PGC-1α as a transcriptional co-activator interacts with other transcription factors, which regulate the expressions of fatty acid oxidation, oxidative phosphorylation, and mitochondrial biogenesis related genes [38-40]. Through the use of IP assay, we found ERRα, PPARα, Lhx8, and Zic1 interact with PGC-1α in pig preadipocytes transfected with pig PGC-1α and mice UCP1. Of all these four transcription factors, only ERR and PPAR have been reported to exist in the mice and human brown adipocytes [41]. Lhx8 and Zic1 are used only as the brown/ beige adipocyte marker genes in the previous studies [42, 43]. We are not aware of any report on the function of Lhx8 and Zic1 in adipocytes. The function of Lhx8 is mostly related to the WNT signaling pathway and regulation of Maxillary Arch Cells proliferation [44]. Most studies about Zic1 are focused on the differentiation of neurons [45, 46]. However, Zic1 is known to regulate the expression of BMPs for neural fate determination [47]. Meanwhile, BMP4 increases the browning of white adipose tissue [48], and BMP8b increases the non-shivering thermogenesis in the brown adipose tissue [49]. Future studies should include whether Zic1 regulates brown adipose tissue non-shivering thermogenesis through BMPs.

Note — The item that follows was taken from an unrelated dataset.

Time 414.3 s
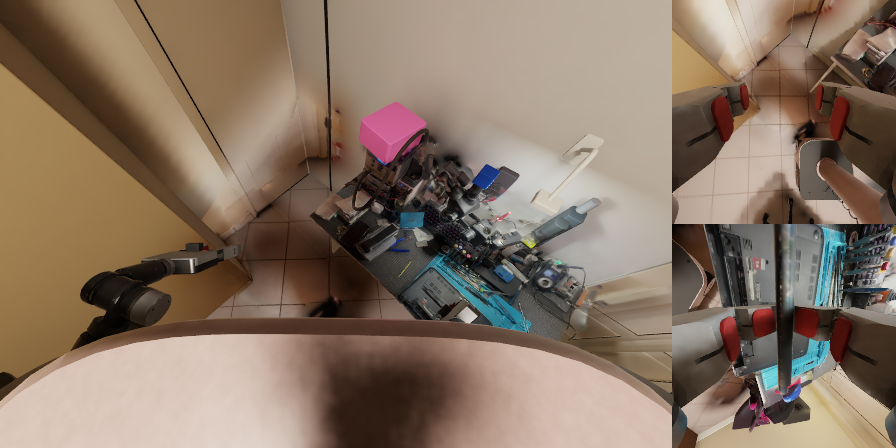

In conclusion, our results show co-overexpressing pig PGC-1α and mice UCP1 induced pig preadipocytes to acquire the ability for uncoupled respiration. The functional UCP1 increased the PGC-1α activity through the AMPK-SIRT1 pathway. Finally, the active transcription co-activator PGC-1α interacted with transcription factors Lhx8, Zic1, ERRα, and PPARα to regulate mitochondrial energy metabolism and the expression of preadipocytes browning-related genes. Additional work in vivo is needed to ascertain whether the same can be achieved in vivo. These results have implications for newborn piglet survival and developing an alternative treatment for human obesity.

This work was supported by the Key Foundation for Basic and Application Research in Higher Education of Guangdong, China (#2017KZDXM009); the Natural Fund Key Projects of Guangdong Province (#2015A030311006); the Team Project of Guangdong Agricultural Department (#2017LM2148). All authors made contributions to the conception and design of the experiments. C. W., C. H., and L. H. designed the research. M. X. and J. S. developed the methods and conducted the research. L.C. provided new reagents/analytic tools. G. X. analyzed the data. L. H., C. W., and C. H. wrote the paper.

The author(s) declare no competing financial interests.